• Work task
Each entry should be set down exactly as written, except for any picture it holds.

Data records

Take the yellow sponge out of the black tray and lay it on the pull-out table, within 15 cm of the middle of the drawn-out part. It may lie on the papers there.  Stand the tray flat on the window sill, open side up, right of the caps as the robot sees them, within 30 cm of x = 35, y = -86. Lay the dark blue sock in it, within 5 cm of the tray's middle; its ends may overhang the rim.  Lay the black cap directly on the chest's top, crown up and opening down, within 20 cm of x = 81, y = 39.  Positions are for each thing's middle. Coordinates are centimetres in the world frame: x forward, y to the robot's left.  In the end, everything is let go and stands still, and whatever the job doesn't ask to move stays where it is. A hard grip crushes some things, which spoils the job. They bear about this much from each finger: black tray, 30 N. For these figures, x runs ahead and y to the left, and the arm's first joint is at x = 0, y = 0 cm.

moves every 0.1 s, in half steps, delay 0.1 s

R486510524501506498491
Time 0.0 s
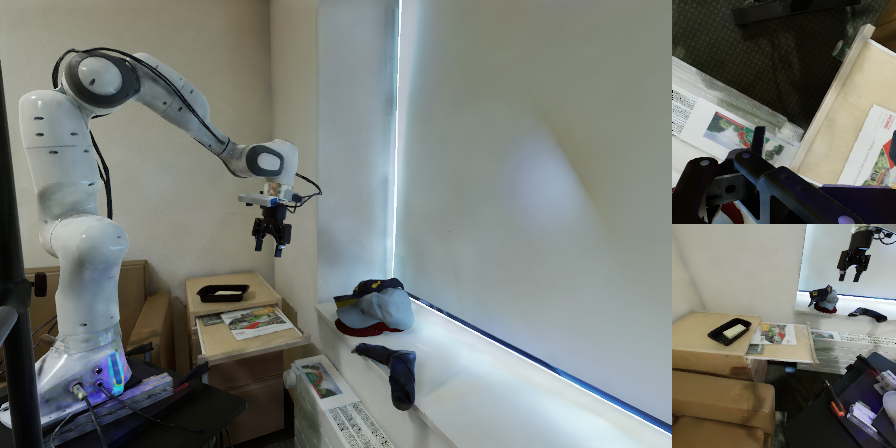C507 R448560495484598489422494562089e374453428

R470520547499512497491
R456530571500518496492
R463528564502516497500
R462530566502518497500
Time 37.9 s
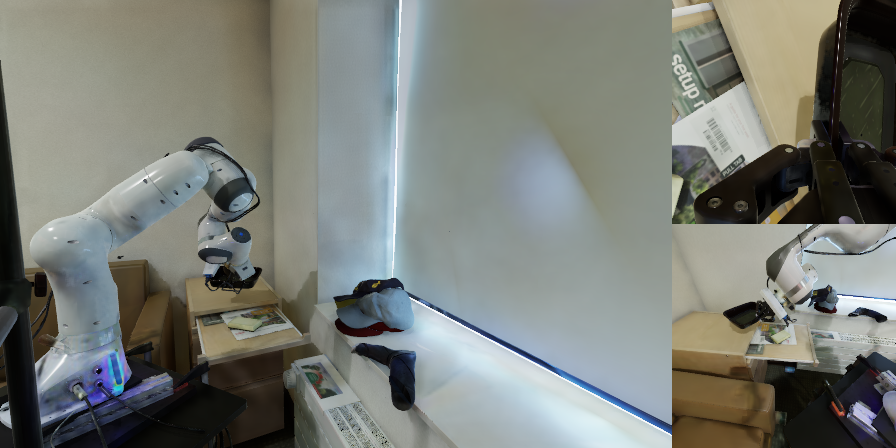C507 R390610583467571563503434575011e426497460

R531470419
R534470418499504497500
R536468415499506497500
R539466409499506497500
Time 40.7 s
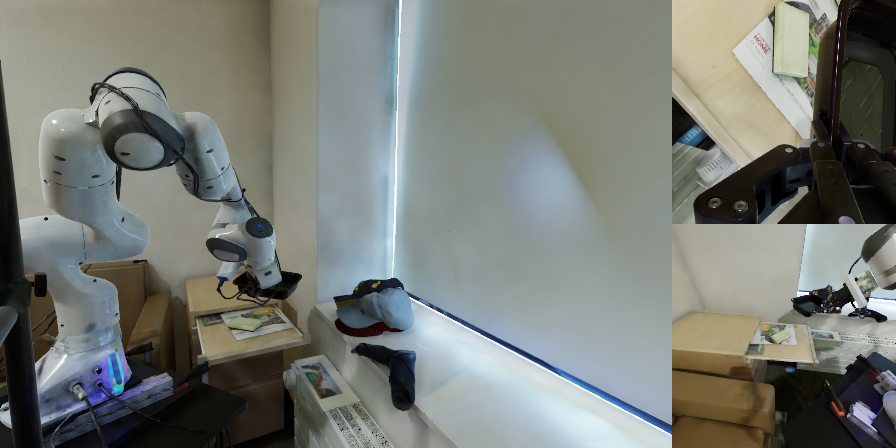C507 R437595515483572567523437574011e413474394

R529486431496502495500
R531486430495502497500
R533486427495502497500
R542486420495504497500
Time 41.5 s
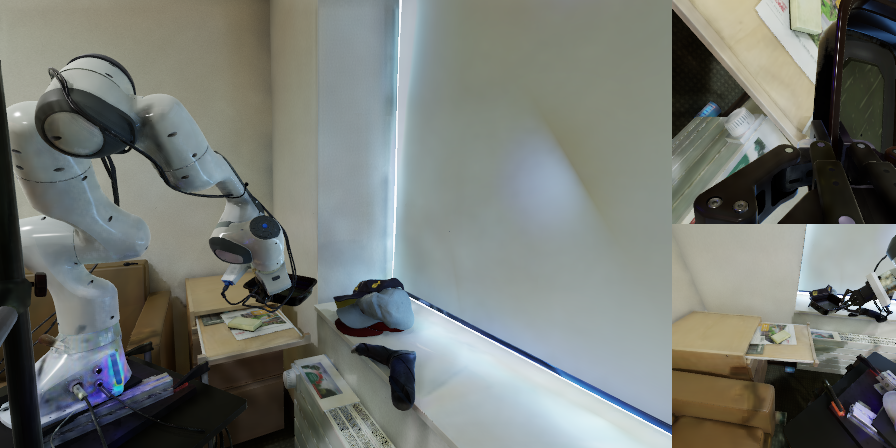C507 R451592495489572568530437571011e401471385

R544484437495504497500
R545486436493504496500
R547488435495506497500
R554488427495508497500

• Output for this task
Take the yellow sponge out of the black tray and lay it on the pull-out table, within 15 cm of the middle of the drawn-out part. It may lie on the papers there.  Stand the tray flat on the window sill, open side up, right of the caps as the robot sees them, within 30 cm of x = 35, y = -86. Lay the dark blue sock in it, within 5 cm of the tray's middle; its ends may overhang the rim.  Lay the black cap directly on the chest's top, crown up and opening down, within 20 cm of x = 81, y = 39.  Positions are for each thing's middle. Coordinates are centimetres in the world frame: x forward, y to the robot's left.  In the end, everything is let go and stands still, and whatever the job doesn't ask to move stays where it is. A hard grip crushes some things, which spoils the job. They bear about this much from each finger: black tray, 30 N. For these figures, x runs ahead and y to the left, and the arm's first joint is at x = 0, y = 0 cm.

moves every 0.1 s, in half steps, delay 0.1 s

R486510524501506498491
Time 0.0 s
C507 R448560495484598489422494562089e374453428

R470520547499512497491
R456530571500518496492
R463528564502516497500
R462530566502518497500
Time 37.9 s
C507 R390610583467571563503434575011e426497460

R531470419
R534470418499504497500
R536468415499506497500
R539466409499506497500
Time 40.7 s
C507 R437595515483572567523437574011e413474394

R529486431496502495500
R531486430495502497500
R533486427495502497500
R542486420495504497500
Time 41.5 s
C507 R451592495489572568530437571011e401471385

R544484437495504497500
R545486436493504496500
R547488435495506497500
R554488427495508497500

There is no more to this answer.